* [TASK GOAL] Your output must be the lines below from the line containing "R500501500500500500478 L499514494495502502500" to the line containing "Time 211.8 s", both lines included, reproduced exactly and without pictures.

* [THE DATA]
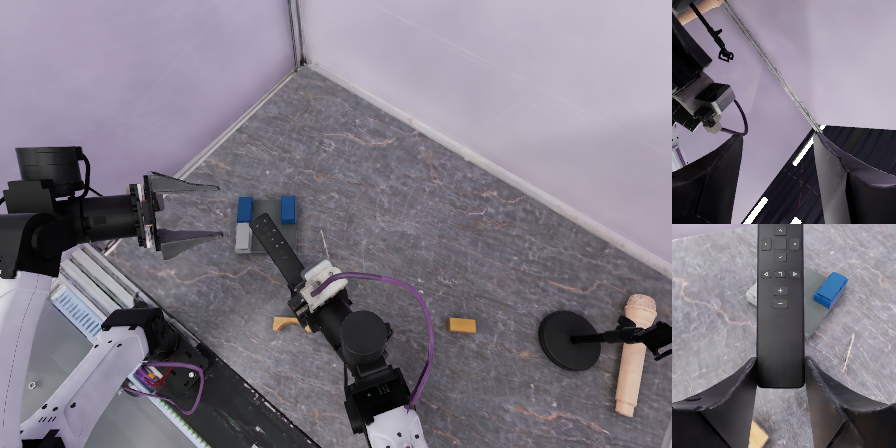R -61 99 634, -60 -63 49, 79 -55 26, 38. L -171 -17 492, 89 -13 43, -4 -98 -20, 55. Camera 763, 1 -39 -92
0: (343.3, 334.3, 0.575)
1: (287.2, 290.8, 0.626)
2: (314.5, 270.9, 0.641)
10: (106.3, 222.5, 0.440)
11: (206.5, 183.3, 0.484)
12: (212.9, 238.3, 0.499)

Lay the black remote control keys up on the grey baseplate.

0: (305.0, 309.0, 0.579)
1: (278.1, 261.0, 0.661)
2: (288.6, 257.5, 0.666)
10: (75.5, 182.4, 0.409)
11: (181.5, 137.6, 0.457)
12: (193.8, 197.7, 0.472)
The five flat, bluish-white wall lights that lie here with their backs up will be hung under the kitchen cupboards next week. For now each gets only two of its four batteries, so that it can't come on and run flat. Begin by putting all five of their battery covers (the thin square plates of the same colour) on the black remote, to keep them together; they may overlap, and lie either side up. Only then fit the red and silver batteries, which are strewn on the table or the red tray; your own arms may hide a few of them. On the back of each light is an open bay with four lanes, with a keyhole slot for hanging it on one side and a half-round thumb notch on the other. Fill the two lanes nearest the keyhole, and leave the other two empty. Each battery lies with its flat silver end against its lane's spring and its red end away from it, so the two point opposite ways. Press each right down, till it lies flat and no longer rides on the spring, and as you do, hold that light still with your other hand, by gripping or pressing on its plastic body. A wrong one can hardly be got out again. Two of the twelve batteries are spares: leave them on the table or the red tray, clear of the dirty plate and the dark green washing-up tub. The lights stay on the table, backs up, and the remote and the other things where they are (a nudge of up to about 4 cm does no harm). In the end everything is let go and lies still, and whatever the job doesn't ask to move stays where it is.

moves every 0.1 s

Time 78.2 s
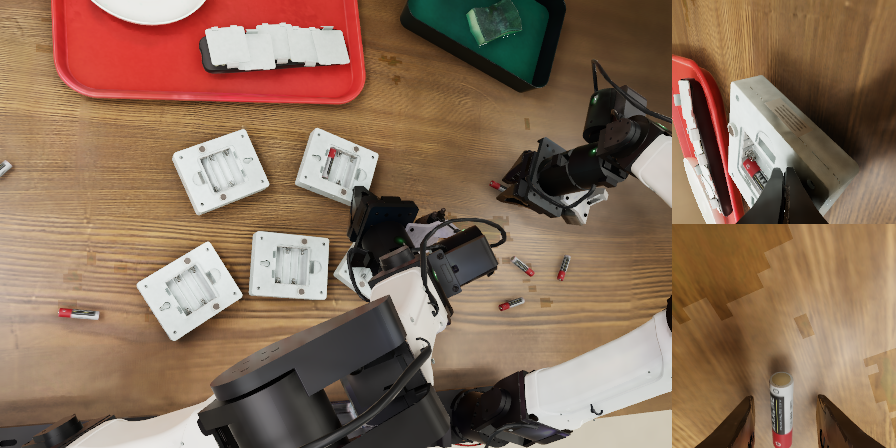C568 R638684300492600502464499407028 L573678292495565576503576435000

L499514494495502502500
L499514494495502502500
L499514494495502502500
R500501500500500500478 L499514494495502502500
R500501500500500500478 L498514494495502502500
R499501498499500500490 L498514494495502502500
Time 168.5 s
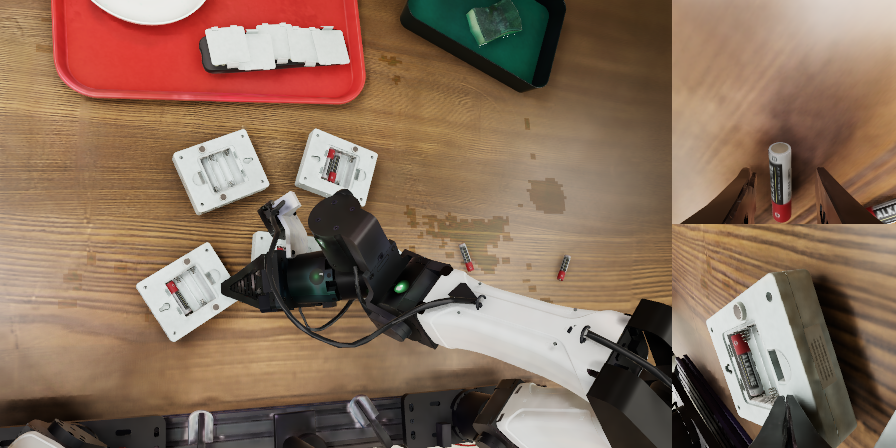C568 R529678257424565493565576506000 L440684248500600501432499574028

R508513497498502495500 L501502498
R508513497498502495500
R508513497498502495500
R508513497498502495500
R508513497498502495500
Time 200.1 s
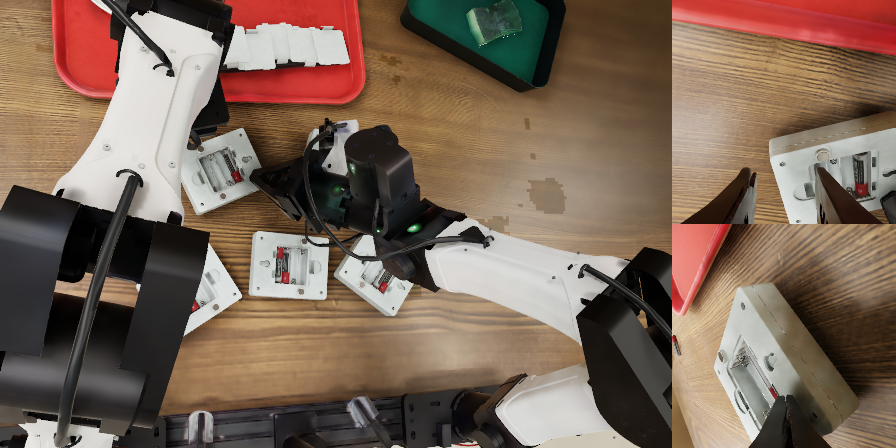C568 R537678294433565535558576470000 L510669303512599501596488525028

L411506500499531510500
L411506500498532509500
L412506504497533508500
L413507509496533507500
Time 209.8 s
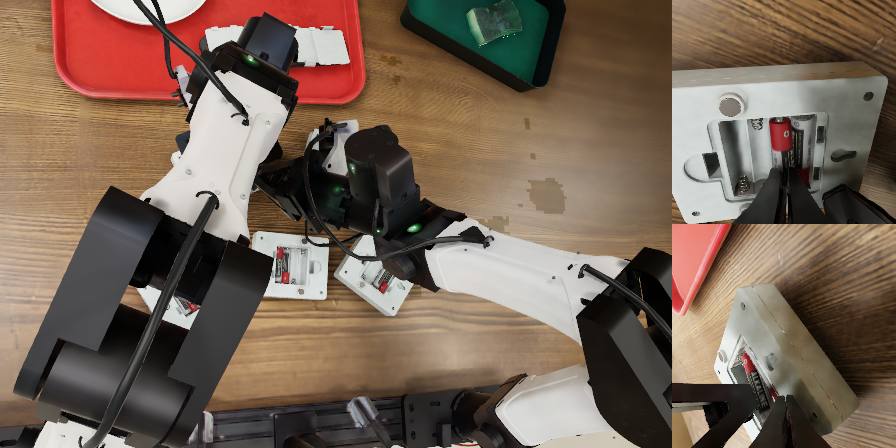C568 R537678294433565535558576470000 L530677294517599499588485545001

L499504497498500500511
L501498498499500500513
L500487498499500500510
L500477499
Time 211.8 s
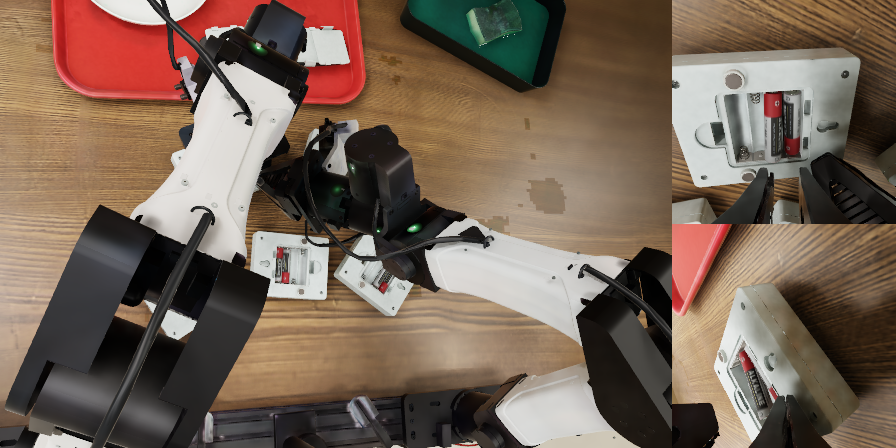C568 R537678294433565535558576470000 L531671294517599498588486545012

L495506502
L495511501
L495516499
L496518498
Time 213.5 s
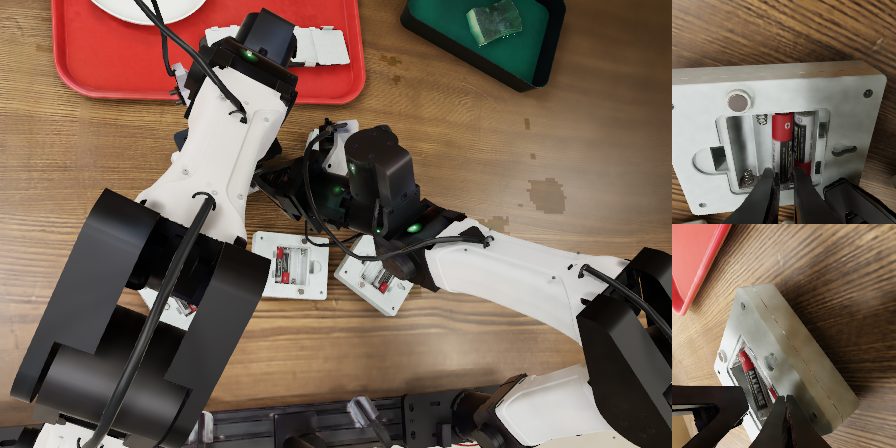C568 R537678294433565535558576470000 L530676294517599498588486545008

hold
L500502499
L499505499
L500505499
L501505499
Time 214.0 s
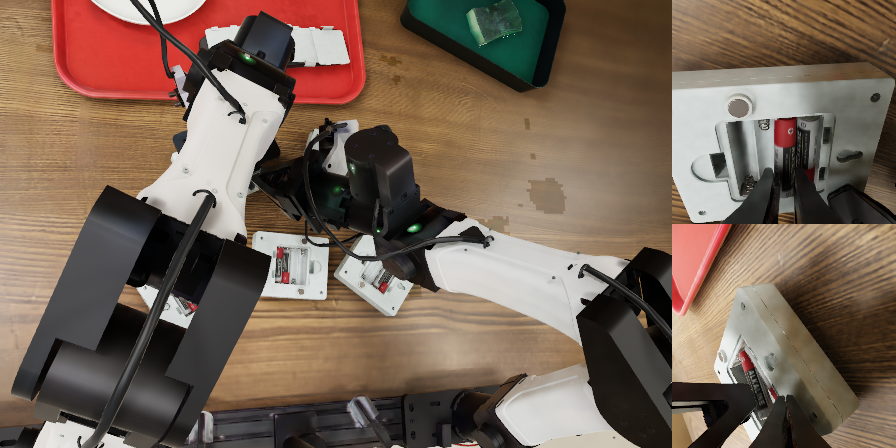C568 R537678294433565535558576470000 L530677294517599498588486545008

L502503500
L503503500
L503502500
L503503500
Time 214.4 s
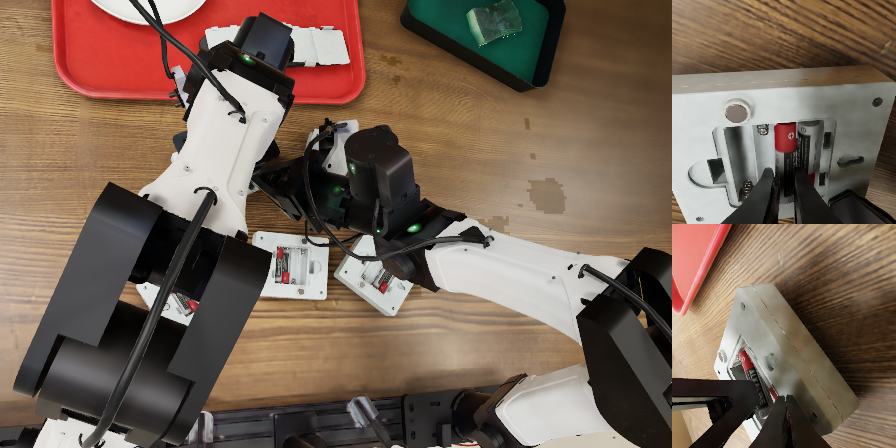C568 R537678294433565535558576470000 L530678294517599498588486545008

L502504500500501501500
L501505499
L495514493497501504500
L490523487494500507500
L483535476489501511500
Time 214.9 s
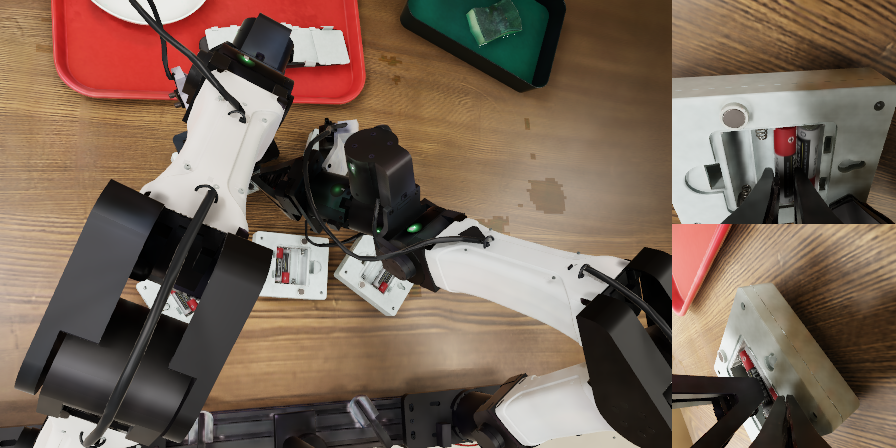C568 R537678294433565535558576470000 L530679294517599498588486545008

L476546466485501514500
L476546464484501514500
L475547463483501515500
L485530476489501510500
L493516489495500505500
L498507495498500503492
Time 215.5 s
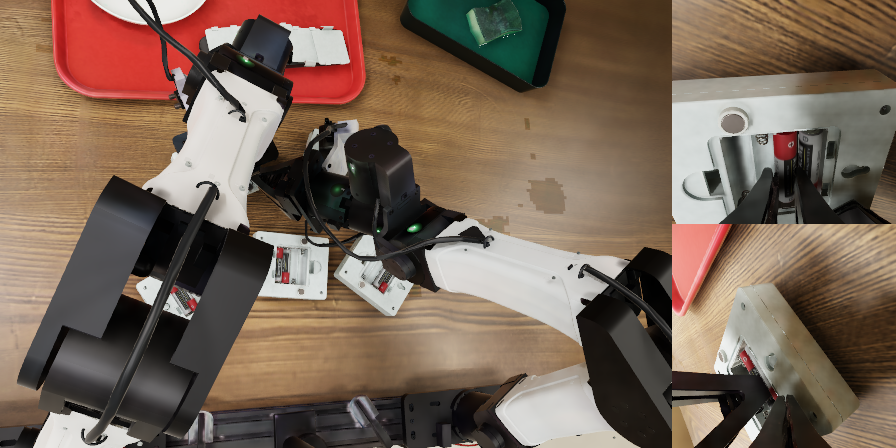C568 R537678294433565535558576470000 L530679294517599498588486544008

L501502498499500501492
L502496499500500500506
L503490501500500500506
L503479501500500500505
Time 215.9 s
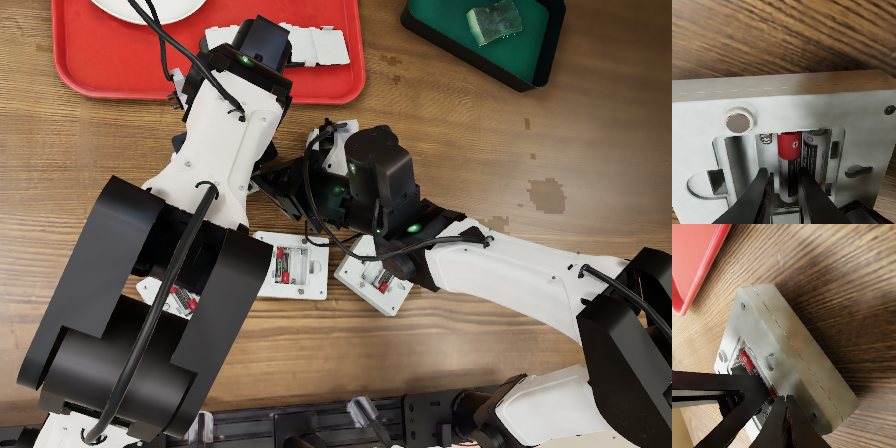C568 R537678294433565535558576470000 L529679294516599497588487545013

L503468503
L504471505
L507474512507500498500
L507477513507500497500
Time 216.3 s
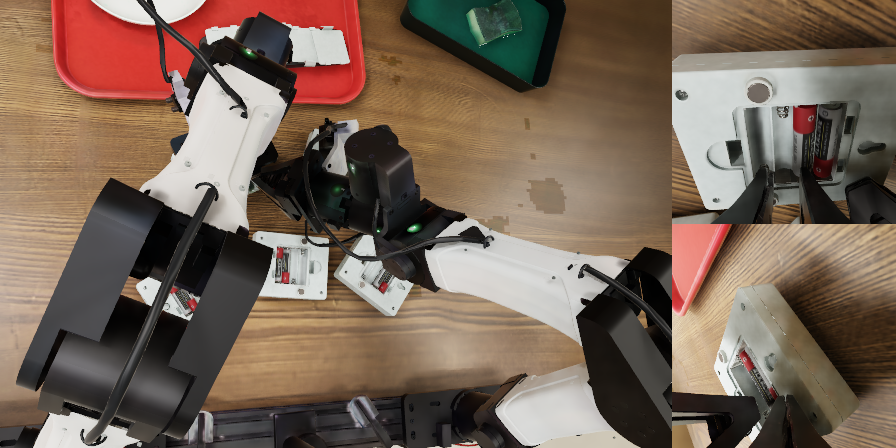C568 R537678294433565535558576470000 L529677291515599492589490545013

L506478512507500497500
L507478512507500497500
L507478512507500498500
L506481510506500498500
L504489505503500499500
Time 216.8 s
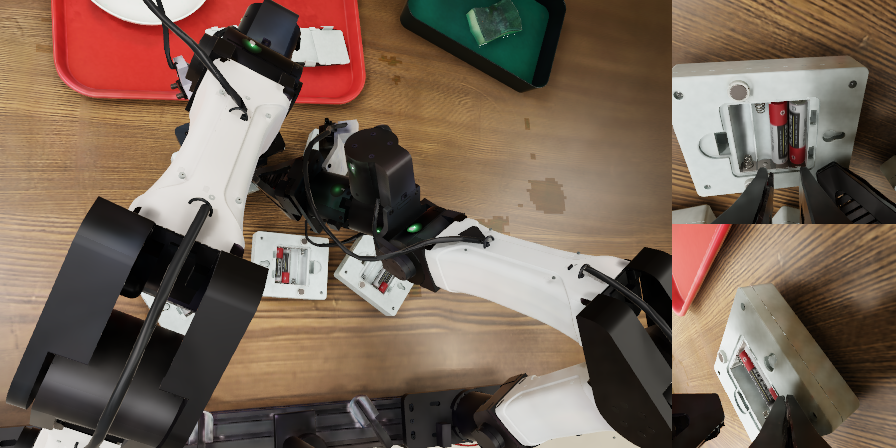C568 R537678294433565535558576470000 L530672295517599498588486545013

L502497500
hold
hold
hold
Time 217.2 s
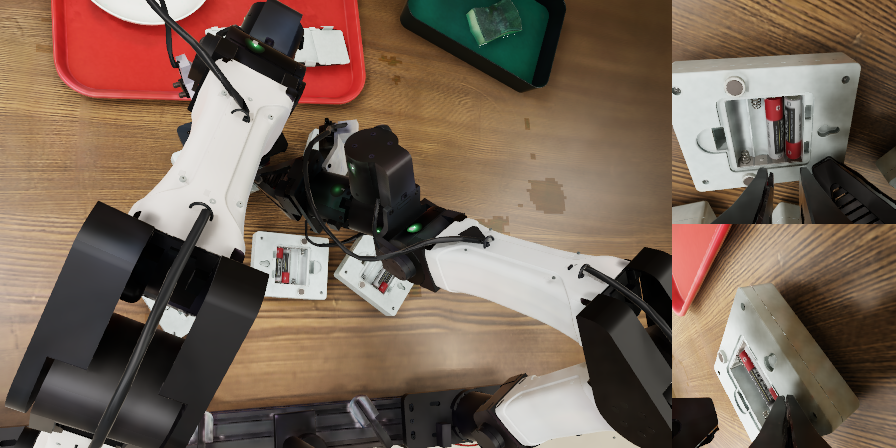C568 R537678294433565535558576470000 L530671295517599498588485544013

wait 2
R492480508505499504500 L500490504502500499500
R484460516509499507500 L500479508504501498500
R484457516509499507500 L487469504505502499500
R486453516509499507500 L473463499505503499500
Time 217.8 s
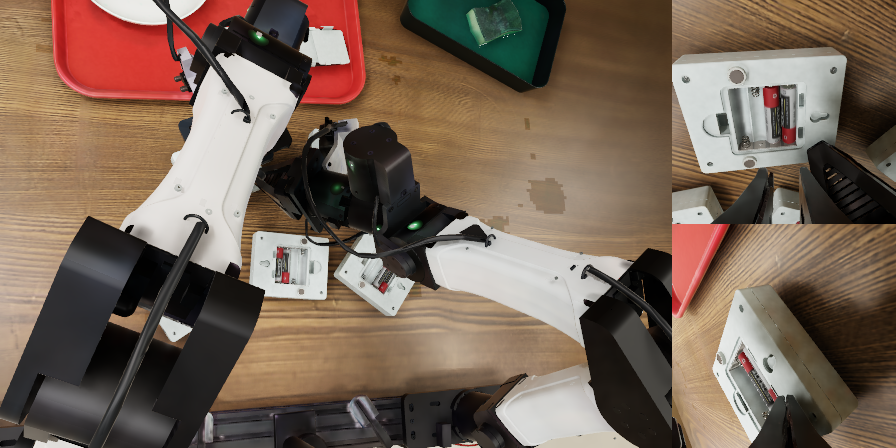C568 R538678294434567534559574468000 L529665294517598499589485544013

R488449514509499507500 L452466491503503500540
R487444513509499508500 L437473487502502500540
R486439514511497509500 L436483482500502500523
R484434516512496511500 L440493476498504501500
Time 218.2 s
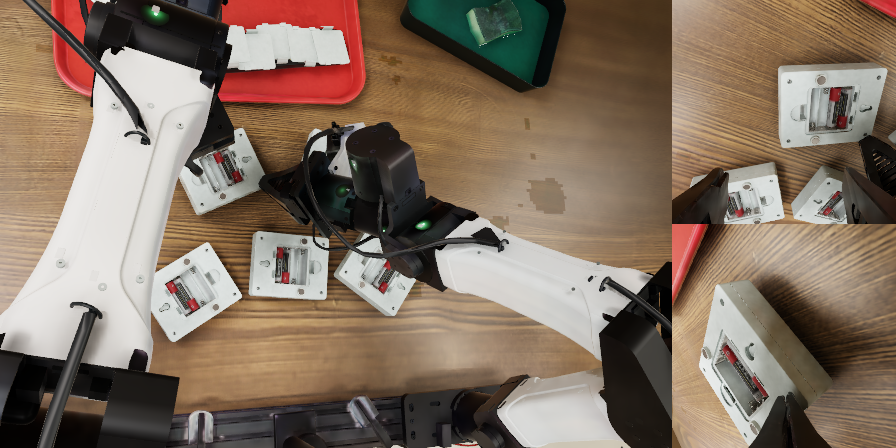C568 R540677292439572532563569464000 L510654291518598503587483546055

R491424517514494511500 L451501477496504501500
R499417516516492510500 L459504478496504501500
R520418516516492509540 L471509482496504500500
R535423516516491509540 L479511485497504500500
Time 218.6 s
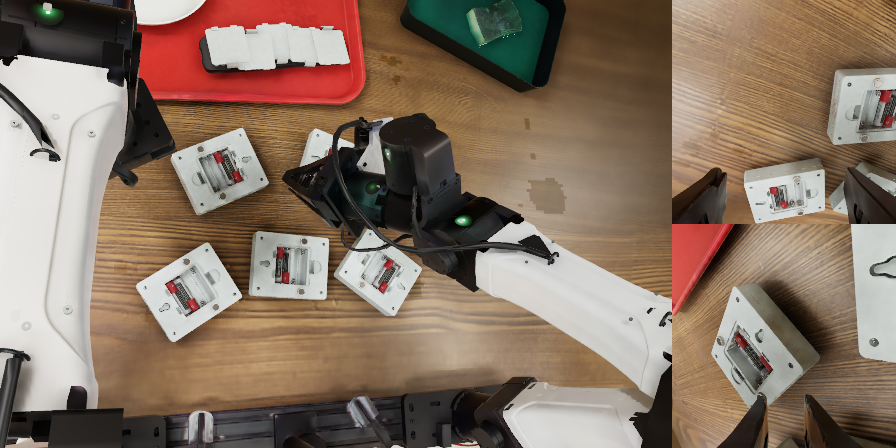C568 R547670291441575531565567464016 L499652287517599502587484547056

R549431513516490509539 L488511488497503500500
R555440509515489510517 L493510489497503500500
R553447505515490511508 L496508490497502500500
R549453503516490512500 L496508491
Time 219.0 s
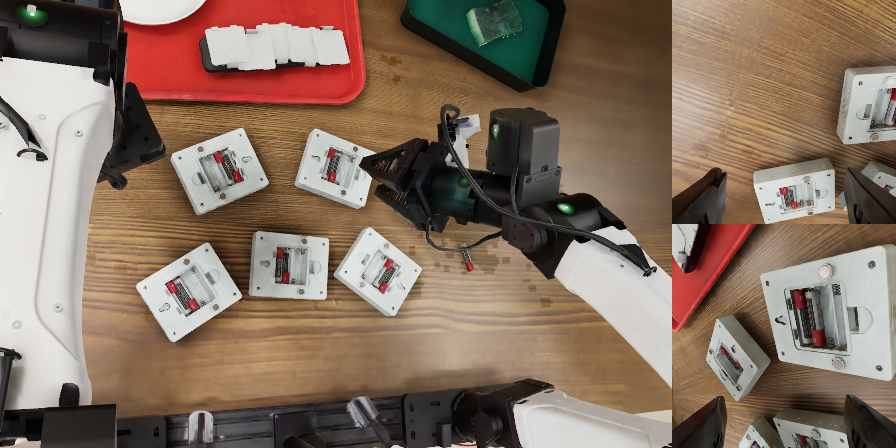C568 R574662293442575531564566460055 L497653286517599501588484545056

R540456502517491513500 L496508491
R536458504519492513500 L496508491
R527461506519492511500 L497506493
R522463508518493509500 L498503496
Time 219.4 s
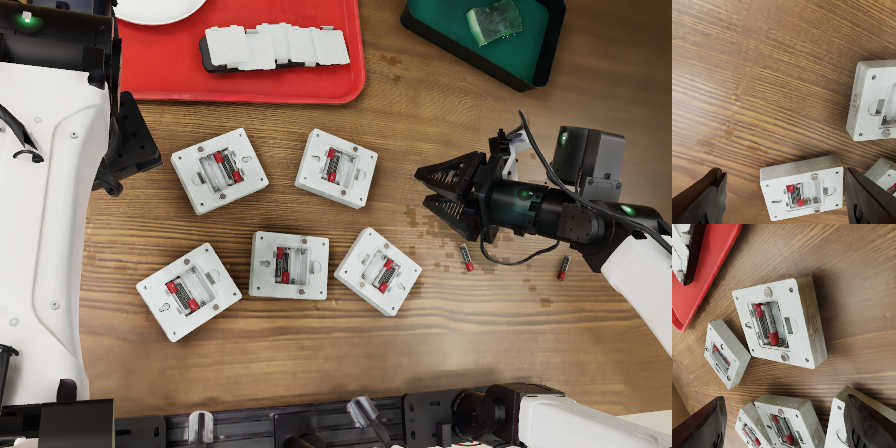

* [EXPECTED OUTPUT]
R500501500500500500478 L499514494495502502500
R500501500500500500478 L498514494495502502500
R499501498499500500490 L498514494495502502500
Time 168.5 s
C568 R529678257424565493565576506000 L440684248500600501432499574028

R508513497498502495500 L501502498
R508513497498502495500
R508513497498502495500
R508513497498502495500
R508513497498502495500
Time 200.1 s
C568 R537678294433565535558576470000 L510669303512599501596488525028

L411506500499531510500
L411506500498532509500
L412506504497533508500
L413507509496533507500
Time 209.8 s
C568 R537678294433565535558576470000 L530677294517599499588485545001

L499504497498500500511
L501498498499500500513
L500487498499500500510
L500477499
Time 211.8 s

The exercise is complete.